Is the five-day office week gone for good?Both workers and companies want to keep some work at home.By Claire Cain Miller New York TimesAugust 2, 2020
Most office workers are in no hurry to return to the office full time, even after the coronavirus is under control. But that does not mean they want to work from home forever. The future, a variety of new data shows, is likely to be workweeks split between office and home.Recent surveys show that both employees and employers support this arrangement. And research suggests that a couple of days a week at each location is the magic number to reap the benefits of each arrangement while canceling out the negatives of both.
“You should never be thinking about full time or zero time,” said Nicholas Bloom, an economics professor at Stanford University whose research has identified causal links between remote work and employee performance. “I’m a firm believer in post-COVID halftime in the office.”
According to a survey by Morning Consult, 47% of those working remotely say that once it is safe to return to work, their ideal arrangement would be to continue working from home one to four days a week. Forty percent would work from home every day, and just 14% would return to the office every day.
The group of workers that is able to work from home is likely to have more education, with higher incomes, and so far they have escaped the most severe job losses from the pandemic. That could change if the economy continues to suffer, which analysts said could affect work-from-home policies — say, for instance, that employers opt to make remote work permanent to cut real estate costs.
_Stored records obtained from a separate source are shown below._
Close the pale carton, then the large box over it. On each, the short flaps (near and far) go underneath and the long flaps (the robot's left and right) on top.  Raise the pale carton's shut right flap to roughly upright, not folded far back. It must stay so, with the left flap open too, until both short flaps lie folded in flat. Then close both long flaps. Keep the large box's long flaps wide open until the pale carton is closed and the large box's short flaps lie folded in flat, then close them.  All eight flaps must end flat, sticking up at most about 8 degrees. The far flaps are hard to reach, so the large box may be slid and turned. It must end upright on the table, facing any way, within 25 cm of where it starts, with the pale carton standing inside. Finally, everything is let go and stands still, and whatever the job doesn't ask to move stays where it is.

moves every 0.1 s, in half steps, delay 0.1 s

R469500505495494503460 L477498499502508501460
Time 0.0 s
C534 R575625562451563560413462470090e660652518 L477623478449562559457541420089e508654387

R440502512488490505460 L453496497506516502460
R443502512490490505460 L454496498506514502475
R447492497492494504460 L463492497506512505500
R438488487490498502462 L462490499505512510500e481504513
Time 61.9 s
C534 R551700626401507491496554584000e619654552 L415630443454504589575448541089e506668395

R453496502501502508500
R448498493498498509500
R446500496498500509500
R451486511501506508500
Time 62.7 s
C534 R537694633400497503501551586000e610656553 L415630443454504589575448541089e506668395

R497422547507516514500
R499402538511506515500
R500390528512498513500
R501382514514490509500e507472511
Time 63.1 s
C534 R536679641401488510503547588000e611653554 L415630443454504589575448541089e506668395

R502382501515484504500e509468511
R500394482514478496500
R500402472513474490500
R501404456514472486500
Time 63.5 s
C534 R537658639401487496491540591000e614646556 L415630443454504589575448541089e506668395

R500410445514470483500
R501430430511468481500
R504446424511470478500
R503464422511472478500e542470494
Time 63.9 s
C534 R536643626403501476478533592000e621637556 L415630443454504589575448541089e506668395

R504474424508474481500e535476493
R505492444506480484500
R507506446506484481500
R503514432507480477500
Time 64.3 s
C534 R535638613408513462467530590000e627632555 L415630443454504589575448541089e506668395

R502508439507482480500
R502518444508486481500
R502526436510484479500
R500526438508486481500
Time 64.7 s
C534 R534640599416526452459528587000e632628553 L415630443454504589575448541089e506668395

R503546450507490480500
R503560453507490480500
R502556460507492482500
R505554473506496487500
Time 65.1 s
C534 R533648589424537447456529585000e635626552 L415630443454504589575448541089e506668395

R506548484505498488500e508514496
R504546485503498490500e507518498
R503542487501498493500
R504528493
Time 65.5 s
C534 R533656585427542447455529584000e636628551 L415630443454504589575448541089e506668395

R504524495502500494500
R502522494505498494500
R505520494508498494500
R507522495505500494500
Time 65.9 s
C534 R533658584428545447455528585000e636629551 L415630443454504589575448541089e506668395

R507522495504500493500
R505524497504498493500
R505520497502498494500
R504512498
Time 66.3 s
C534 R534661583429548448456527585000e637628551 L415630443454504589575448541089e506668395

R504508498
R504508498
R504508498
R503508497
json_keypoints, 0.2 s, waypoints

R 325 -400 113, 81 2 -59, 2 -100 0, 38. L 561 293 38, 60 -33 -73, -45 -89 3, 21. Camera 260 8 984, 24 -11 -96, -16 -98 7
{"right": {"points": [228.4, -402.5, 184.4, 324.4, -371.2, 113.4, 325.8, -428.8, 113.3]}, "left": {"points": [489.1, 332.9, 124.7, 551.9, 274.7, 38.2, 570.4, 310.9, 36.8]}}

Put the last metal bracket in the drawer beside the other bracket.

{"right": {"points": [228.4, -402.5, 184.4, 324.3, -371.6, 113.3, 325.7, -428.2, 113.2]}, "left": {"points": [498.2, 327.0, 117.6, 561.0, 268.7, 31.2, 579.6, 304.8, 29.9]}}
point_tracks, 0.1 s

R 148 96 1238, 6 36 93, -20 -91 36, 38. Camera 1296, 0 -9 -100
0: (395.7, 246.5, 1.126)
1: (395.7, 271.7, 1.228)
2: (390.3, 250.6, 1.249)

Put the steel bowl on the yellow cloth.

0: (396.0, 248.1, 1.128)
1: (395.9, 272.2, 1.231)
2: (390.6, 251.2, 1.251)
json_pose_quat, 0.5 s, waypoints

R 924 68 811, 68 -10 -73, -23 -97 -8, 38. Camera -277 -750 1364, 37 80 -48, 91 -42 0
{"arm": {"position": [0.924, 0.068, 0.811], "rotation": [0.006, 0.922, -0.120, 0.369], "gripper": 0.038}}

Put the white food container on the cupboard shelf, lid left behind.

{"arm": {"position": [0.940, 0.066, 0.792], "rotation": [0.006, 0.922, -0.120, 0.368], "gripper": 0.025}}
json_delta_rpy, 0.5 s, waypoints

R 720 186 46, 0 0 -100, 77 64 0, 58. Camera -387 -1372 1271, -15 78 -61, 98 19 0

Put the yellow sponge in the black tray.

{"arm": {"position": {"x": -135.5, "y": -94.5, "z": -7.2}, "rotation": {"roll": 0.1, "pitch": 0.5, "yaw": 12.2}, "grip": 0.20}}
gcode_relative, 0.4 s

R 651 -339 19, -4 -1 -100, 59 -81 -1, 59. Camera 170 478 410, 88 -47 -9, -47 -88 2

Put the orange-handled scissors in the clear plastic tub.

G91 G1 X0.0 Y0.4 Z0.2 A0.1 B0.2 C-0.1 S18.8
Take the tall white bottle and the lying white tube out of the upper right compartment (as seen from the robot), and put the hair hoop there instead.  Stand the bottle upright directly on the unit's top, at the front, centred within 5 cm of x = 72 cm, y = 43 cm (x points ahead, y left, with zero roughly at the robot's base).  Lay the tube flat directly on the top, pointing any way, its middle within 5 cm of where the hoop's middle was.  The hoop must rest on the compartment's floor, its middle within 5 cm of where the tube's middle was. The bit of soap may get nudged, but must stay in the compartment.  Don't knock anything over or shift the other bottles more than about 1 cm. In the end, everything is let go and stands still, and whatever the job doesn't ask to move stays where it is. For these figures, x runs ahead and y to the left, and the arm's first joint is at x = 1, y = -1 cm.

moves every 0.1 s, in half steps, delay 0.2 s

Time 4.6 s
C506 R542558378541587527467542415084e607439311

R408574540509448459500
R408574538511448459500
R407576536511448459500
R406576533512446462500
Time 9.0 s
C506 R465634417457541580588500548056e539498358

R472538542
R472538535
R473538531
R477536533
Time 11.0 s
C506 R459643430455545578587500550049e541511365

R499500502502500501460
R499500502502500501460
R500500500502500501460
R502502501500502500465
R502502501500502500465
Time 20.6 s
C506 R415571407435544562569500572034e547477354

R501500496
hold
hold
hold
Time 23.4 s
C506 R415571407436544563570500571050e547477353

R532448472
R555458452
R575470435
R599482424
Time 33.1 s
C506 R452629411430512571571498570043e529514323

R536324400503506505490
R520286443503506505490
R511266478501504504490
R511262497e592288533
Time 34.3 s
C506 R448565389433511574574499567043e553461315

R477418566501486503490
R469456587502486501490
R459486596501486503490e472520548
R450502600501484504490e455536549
In the Survey of Business Uncertainty — which was conducted by the Atlanta Fed, Stanford and the University of Chicago — employers predicted that post-pandemic, 27% of their full-time employees would continue working from home, most for a few days a week. Other surveys of firms have shown that they expect at least 40% of employees to keep working remotely.
Across organizations, work was most effective when employees were home one or two days a week, according to research by Humu, a tech company.
“It creates a shift, where office time is for collaborative work, for innovative work, for having those meetings, and home time is for focused work,” said Stefanie Tignor, director of data and analytics at Humu.
Thinking has changed
Past experiments in remote work at Best Buy and Yahoo were ended because managers decided remote workers were not accountable enough and missed out on in-person collaboration.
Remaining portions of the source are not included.